Pay up, Fed tells Morgan Stanley

Some mortgagors to be reimbursed

The offices of Morgan Stanley (right) and JPMorgan Chase & Co. (center) sit in the Canary Wharf business and shopping district in London.
The offices of Morgan Stanley (right) and JPMorgan Chase & Co. (center) sit in the Canary Wharf business and shopping district in London.

— Morgan Stanley, the sixth-biggest U.S. bank, has been ordered by the Federal Reserve to review foreclosures conducted by its Saxon mortgage servicer before the unit was sold and to compensate injured borrowers.

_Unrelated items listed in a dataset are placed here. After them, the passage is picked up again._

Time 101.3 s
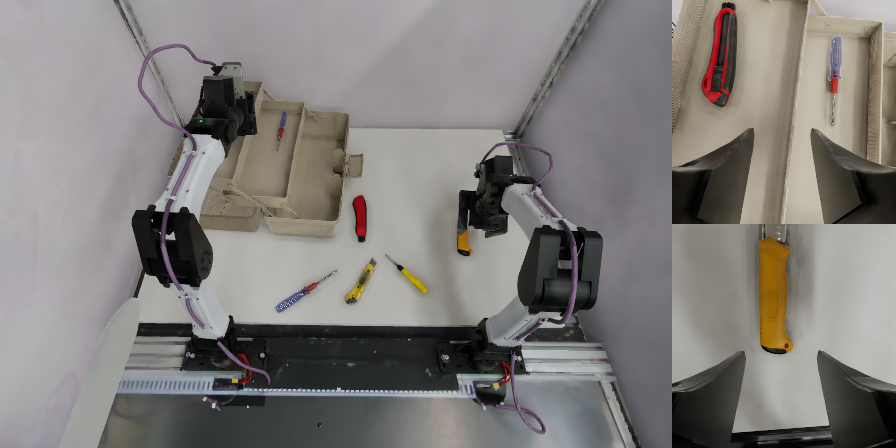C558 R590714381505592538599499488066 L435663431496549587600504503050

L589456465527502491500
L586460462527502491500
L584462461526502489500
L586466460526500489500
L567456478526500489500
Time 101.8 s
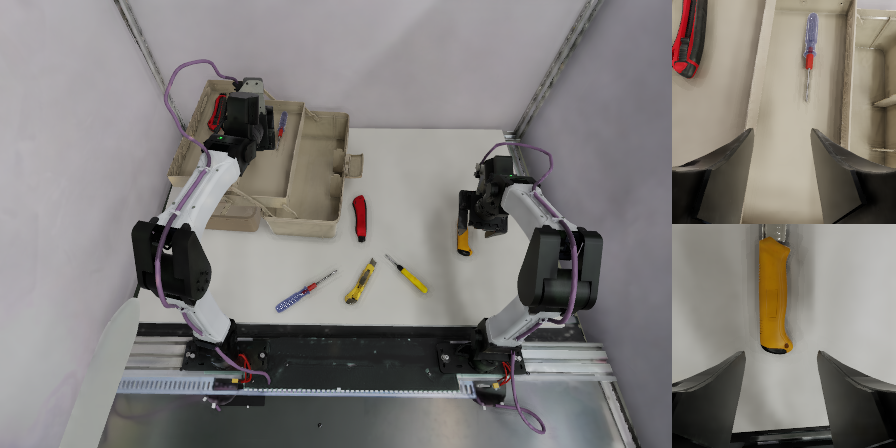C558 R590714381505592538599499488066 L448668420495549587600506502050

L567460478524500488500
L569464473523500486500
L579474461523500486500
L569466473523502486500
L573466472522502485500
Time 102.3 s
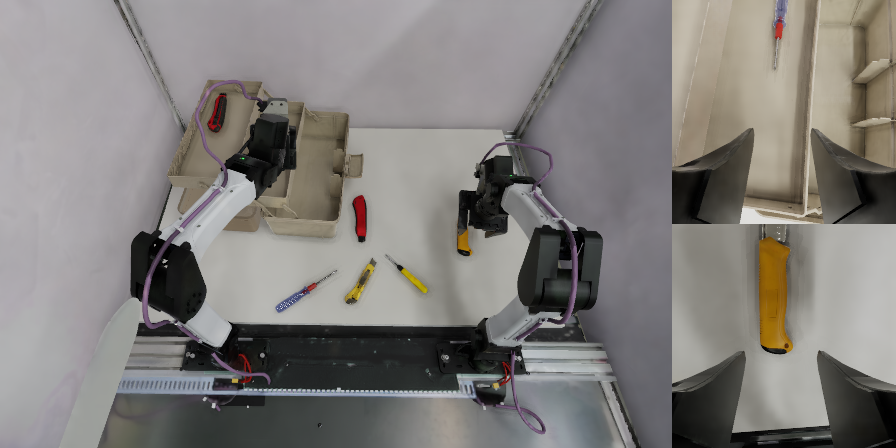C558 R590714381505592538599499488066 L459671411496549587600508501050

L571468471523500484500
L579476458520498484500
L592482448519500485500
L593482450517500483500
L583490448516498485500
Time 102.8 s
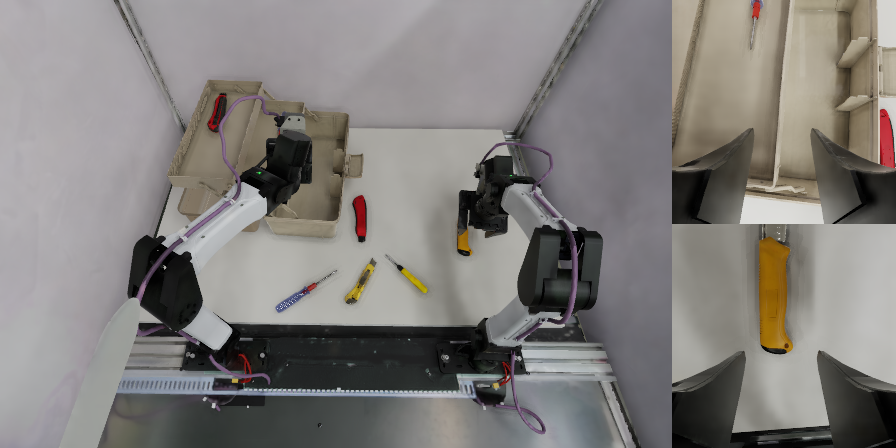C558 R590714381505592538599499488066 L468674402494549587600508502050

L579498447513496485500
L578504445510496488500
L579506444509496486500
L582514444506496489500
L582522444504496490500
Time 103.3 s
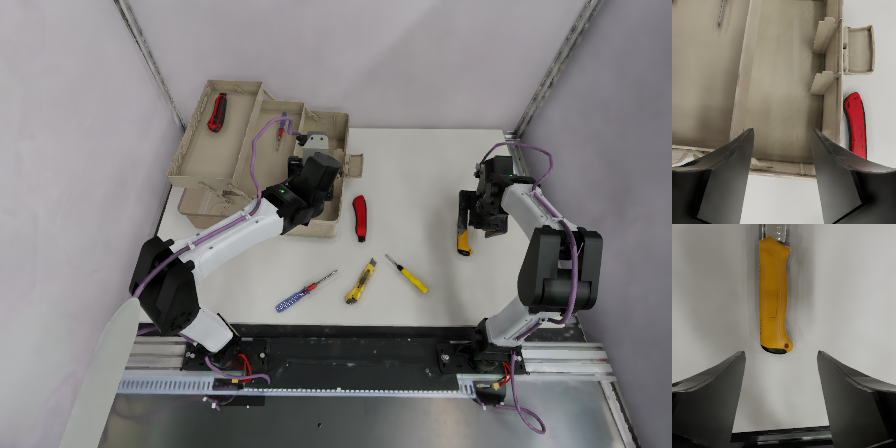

The bank agreed to hire a consultant to review foreclosures pending in 2009 and 2010, correct errors and misrepresentations and reimburse borrowers for unreasonable penalties or impermissible costs, according to a consent order released Tuesday by the Fed. Morgan Stanley acknowledged it would be responsible for any penalty assessed against Saxon.

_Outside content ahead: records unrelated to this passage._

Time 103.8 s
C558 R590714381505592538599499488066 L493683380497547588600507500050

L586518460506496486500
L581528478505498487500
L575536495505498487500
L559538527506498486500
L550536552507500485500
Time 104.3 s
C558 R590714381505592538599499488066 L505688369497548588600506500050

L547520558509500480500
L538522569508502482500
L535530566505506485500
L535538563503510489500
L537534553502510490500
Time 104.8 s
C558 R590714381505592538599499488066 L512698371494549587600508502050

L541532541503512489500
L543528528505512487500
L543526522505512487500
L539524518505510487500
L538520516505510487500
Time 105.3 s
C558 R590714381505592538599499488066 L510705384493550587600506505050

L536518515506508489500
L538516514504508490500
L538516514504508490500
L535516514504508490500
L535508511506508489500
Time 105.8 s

Regulators are targeting U.S. banks that engaged in shoddy foreclosure practices, including the use of faulty documents to seize homes. The five biggest mortgage servicers, including Bank of America Corp., JPMorgan Chase & Co. and Citigroup Inc., reached a $25 billion settlement with 49 states and the federal government in February. Some state attorneys general are conducting further investigations into suspected misconduct.

Morgan Stanley “failed to respond in a sufficient and timely manner to the increased level of foreclosures by increasing financial, staffing and managerial resources to ensure that Saxon adequately handled the foreclosure process,” the Fed said. The New Yorkbased bank “failed to have adequate internal controls, policies and procedures, compliance risk management, internal audit, training and oversight.”

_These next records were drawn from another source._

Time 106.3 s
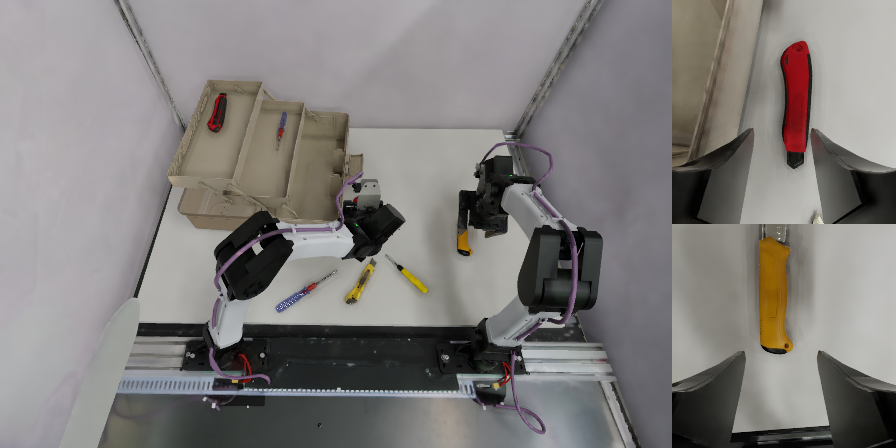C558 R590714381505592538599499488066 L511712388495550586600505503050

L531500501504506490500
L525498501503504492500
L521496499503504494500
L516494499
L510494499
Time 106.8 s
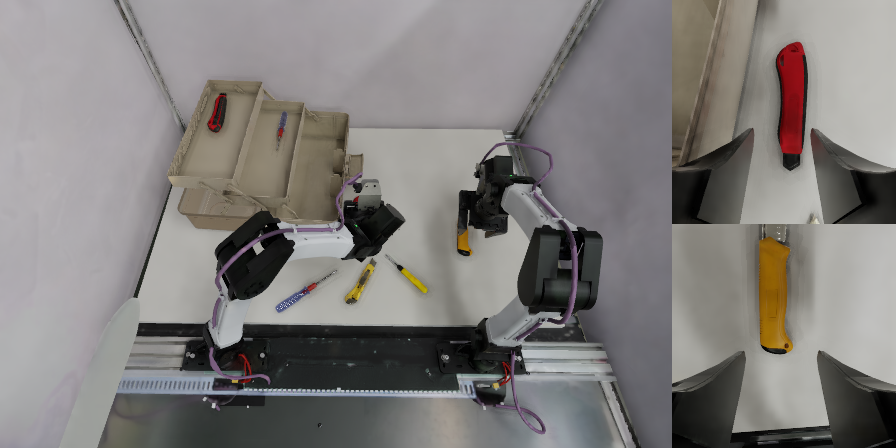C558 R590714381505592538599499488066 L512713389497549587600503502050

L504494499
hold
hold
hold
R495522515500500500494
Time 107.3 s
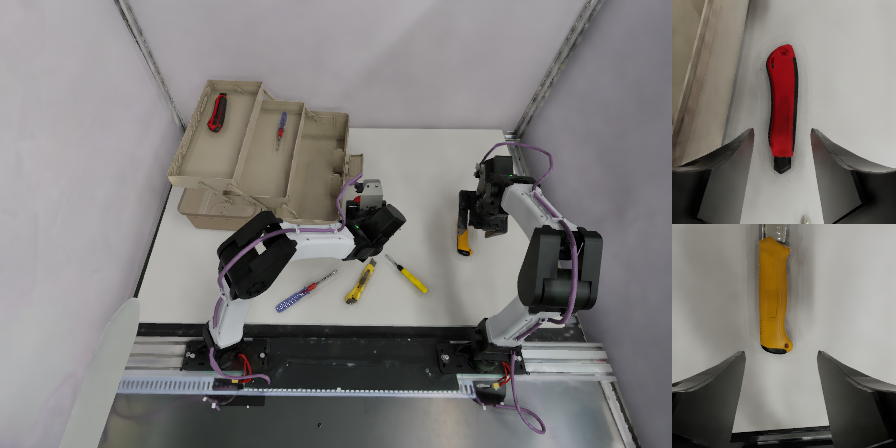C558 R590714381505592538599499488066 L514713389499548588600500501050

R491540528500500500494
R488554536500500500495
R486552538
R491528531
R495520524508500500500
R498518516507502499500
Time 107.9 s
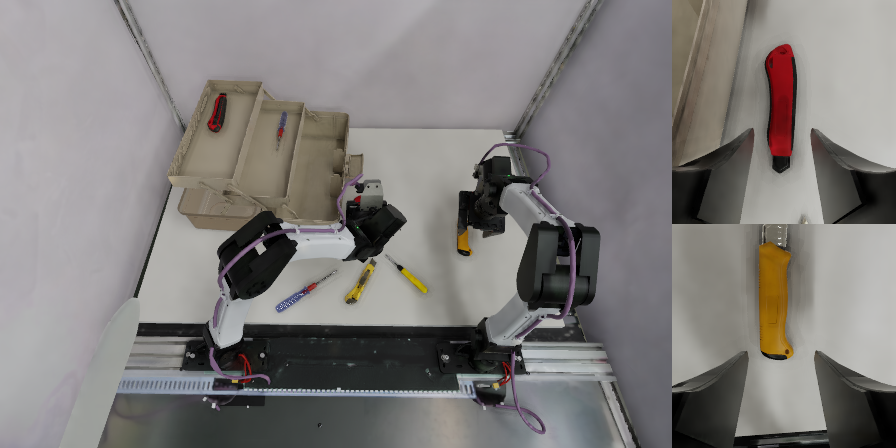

Ocwen Financial Corp. agreed in October to buy Saxon as Morgan Stanley exits the mortgage-servicing business it bought before the housing-market slump. The sale of Saxon assets was completed Monday, the Fed said.

Mary Claire Delaney, a spokesman for Morgan Stanley, declined to comment. The bank’s shares fell 2.2 percent, or 44 cents, to close at $19.37. The shares had gained 31 percent this year through Monday after tumbling 44 percent in 2011.

Morgan Stanley bought Glen Allen, Va.,-based Saxon in 2006 for $706 million as the investment bank sought a mortgage issuer and servicer to provide home loans that it packaged into securities. The bank serviced a portfolio of more than 225,000 residential mortgage loans, many of which became delinquent during the financial crisis, the Fed said. During 2009 and 2010, Saxon initiated at least 60,313 foreclosure actions, according to the Fed.

The Saxon unit’s staff said in foreclosure-related documents that its assertions regarding performance were based on “personal knowledge or based on a review,” when this was often not the case, the Fed said. Saxon pursued foreclosure proceedings without always confirming that the documentation was in order, according to the central bank.

The bank took a $700 million write-down in the fourth quarter of 2008 related to businesses it owned, with most of the charge coming from Saxon.

Mortgage servicers do billing and collections on behalf of banks and investors that own the home loans, and handle foreclosures when borrowers default.